Arguments are found everywhere. They are found in
newspapers and magazines, on television and radio; they are
found in every school and college subject, every debate, every
court case. Some are good arguments, some are bad; some are
so familiar that you wouldn't think of them as arguments; some
will challenge many of your beliefs. It is partly because there
are so many attempts to persuade us of one thing rather than
another that we need to develop skills in assessing arguments.
But it is also important for us to be able to develop our own
arguments, especially if we are to become competent at dealing
with arguments in academic subjects.
If, for example, you are studying the social sciences, you will
meet arguments around every academic corner: arguments about
the causes of crime, about social change, about the significance
of the family, and so on.

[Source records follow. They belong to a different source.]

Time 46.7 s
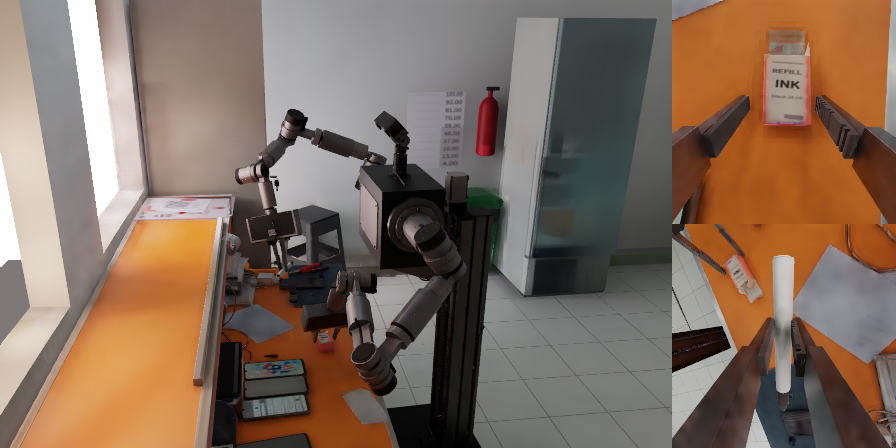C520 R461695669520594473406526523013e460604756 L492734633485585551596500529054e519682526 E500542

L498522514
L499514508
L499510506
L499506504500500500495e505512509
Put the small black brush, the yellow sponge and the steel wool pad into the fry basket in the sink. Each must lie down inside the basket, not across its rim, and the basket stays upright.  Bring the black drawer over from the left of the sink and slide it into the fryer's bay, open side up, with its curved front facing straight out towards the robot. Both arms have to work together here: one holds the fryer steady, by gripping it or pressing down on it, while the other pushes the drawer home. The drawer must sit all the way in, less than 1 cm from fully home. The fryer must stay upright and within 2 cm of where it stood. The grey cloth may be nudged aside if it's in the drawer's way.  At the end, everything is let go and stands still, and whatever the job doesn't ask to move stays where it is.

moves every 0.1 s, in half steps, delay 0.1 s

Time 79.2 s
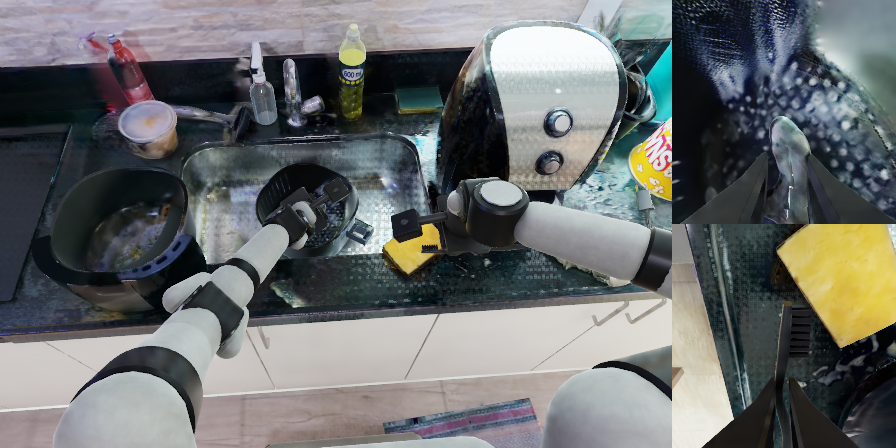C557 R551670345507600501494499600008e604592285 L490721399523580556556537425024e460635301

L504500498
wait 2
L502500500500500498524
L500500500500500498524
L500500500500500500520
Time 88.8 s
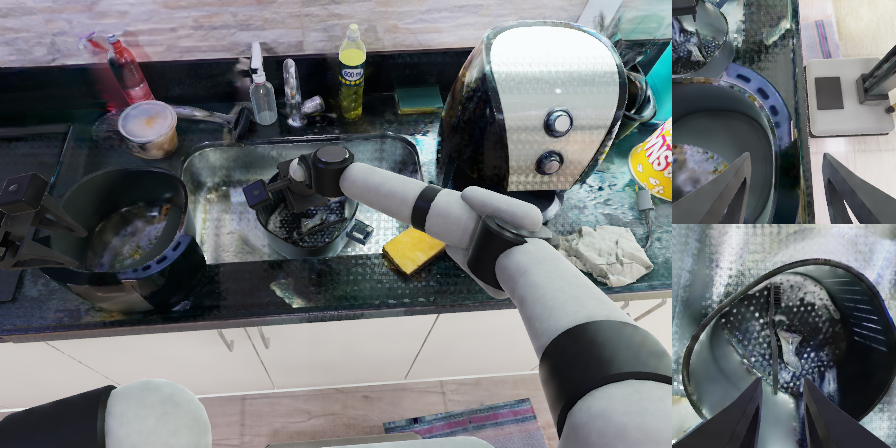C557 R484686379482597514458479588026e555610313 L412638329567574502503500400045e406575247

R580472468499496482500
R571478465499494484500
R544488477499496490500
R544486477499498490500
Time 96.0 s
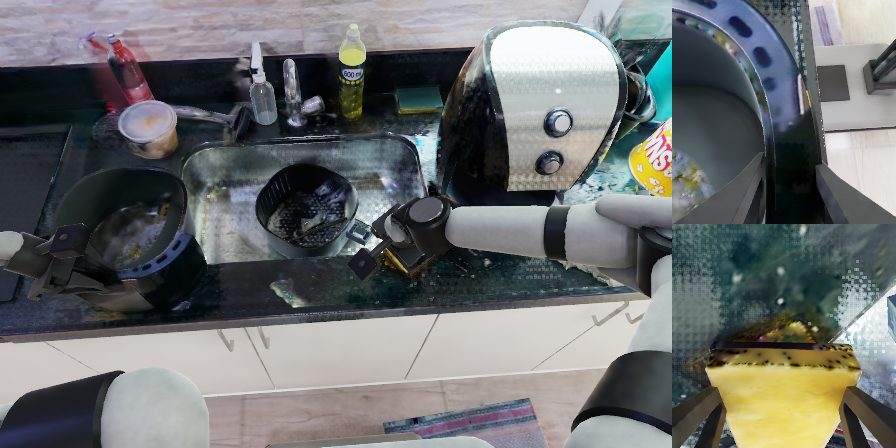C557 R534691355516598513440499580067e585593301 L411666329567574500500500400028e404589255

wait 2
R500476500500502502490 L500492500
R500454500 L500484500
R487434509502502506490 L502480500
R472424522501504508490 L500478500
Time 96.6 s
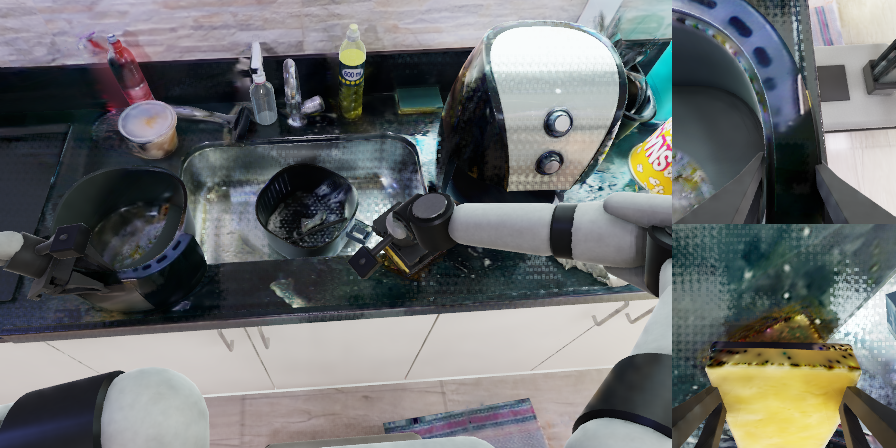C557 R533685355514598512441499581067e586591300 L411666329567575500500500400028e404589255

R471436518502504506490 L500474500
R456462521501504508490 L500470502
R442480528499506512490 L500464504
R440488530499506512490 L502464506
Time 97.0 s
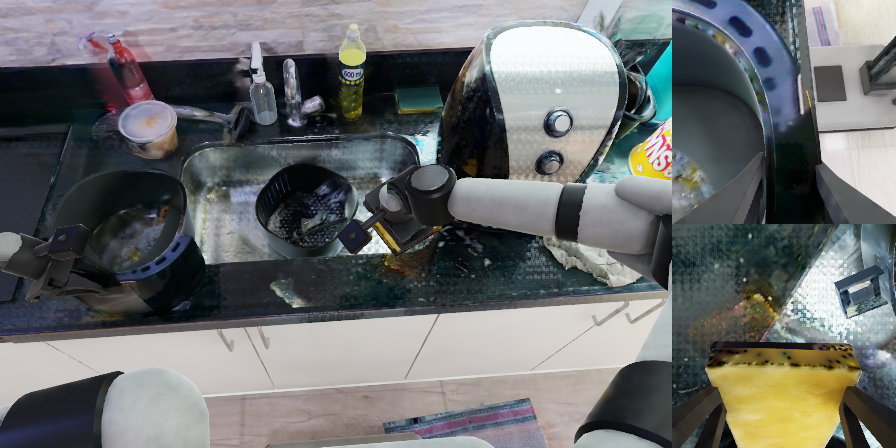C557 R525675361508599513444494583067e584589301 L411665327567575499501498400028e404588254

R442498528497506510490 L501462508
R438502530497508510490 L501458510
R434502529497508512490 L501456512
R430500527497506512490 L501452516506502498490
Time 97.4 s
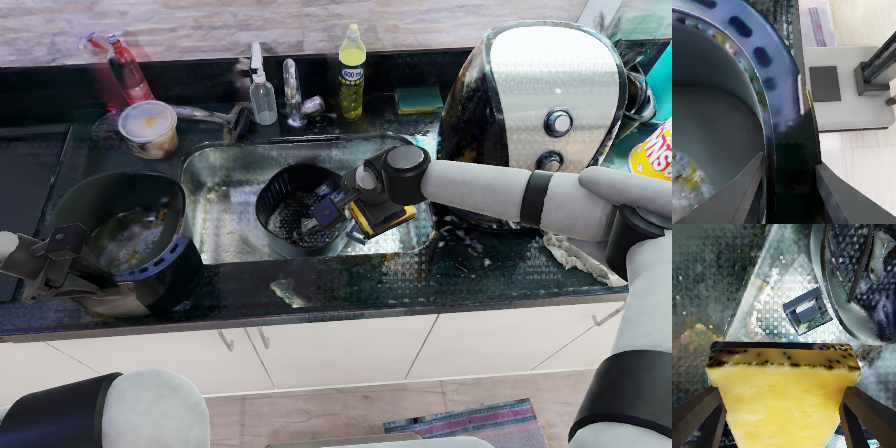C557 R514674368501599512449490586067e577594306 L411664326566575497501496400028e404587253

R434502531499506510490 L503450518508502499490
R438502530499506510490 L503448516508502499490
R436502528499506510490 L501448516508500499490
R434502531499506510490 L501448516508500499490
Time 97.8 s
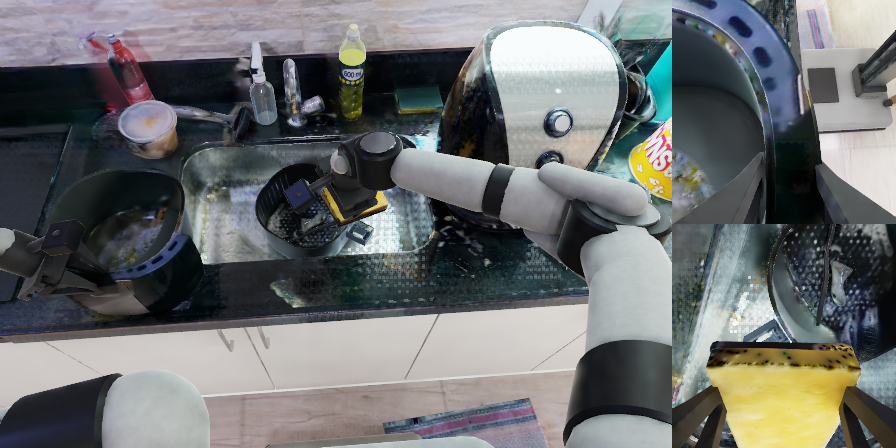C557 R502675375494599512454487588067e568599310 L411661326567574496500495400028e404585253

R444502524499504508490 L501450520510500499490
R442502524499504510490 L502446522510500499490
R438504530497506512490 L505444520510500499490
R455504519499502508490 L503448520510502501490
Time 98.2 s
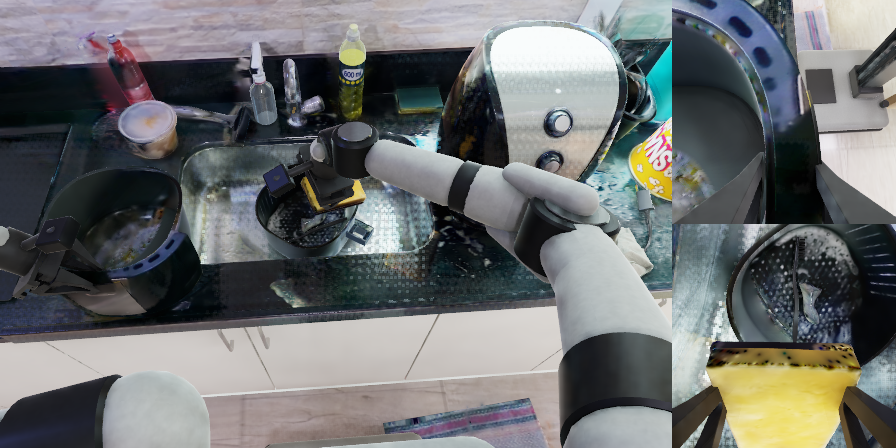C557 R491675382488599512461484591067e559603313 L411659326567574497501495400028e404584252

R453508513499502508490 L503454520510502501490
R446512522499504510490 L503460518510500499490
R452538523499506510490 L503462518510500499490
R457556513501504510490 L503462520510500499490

If you are studying history, you will
also have to deal with arguments: these might include the
significance of the French Revolution, the causes of the First
World War, and the role of religion in social change.
If you are studying subjects such as biology and zoology, you
will be faced with arguments on the nature of evolutionary
change such as how and why early humans developed a brain so
powerful that the number of possible interconnections is greater
than the number of atoms in the universe.

16

Identifying Arguments

Making judgements

Becoming competent at a subject is much more than knowing a
series of facts. Obviously, not having the factual knowledge
means that you're not going to get very far, but you also need to
evaluate and analyse the material you're studying. Time and
time again, you will be asked to carry out tasks which involve
you making judgements about your material. From a
requirement to do a specific analysis of information to the open-
ended requirement to 'discuss' a general theme, you will benefit
from having critical thinking skills.